Highland pilots breakfast program
Glenwood Springs, Colorado CO
RIFLE, Colorado – Highland Elementary students start their day off with the most important meal of the day – breakfast.
Research indicates that children who eat a complete breakfast make fewer mistakes and work faster in math tests than those who eat a partial breakfast. They tend to show improved cognitive function, attention and memory.
According to a study conducted in the Boston Public School system, students in schools that provide breakfast in the classroom show decreases in tardiness and suspensions as well as improved student behavior and attentiveness.
Highland students say the research is right.
“They say that breakfast is the most important meal of the day,” said fourth-grader Alexus Palmer. “It helps our brains focus.”
The program, funded through the Federal School Breakfast Program, began in January and allows students to eat breakfast in the classroom first thing in the morning.
Breakfast is available at no cost to all Highland Elementary students regardless of their family’s income. The breakfast in the classroom program is being piloted only at Highland Elementary.

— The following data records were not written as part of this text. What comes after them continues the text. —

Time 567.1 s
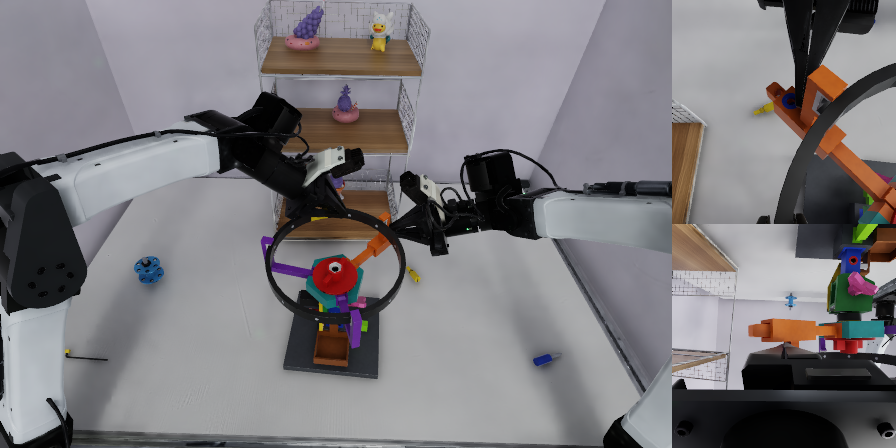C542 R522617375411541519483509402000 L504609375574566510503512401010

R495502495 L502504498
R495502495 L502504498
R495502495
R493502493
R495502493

Though all of the Garfield Re-2 schools serve breakfast students who qualify, the breakfast in the classroom program has tripled participation from around 80 kids to about 330 students a day, said Highland’s kitchen manager, Lisa Reichert.
Nutrition services coordinator Lori VanSlyke spent several months researching the program and putting the support structures in place to help it be successful.
The students and teachers give the program two thumbs up.
“It helps our brains get ready for work,” said fourth grader Kate Cardenas Lepe.
“It’s hard to make sure that you eat a good breakfast in the morning,” added Palmer. “We are lucky because we get delicious food for breakfast in class.”
Teachers say that they have seen a reduction in the number of early morning headaches, stomach-aches, and general tiredness.
Highland Principal Alan Dillon said that he is looking forward to evaluating the reading data in the coming weeks to see if the breakfast in the classroom program is making a difference in the academic performance of his students. However, he does see one major advantage to the program before seeing any data.
“Eating meals together is important in a culture and in a classroom. It makes it safe and comfortable for our students in the classroom. By offering the program to everyone in the school, it takes any stigma away from those students who really need the program and were separated from their peers before,” he said.
He praises VanSlyke and Reichert for making the program run very smoothly at Highland and supporting the students.
“I love it,” added Dillon. “I think it is good for kids and it is good for our building at no cost to the district.”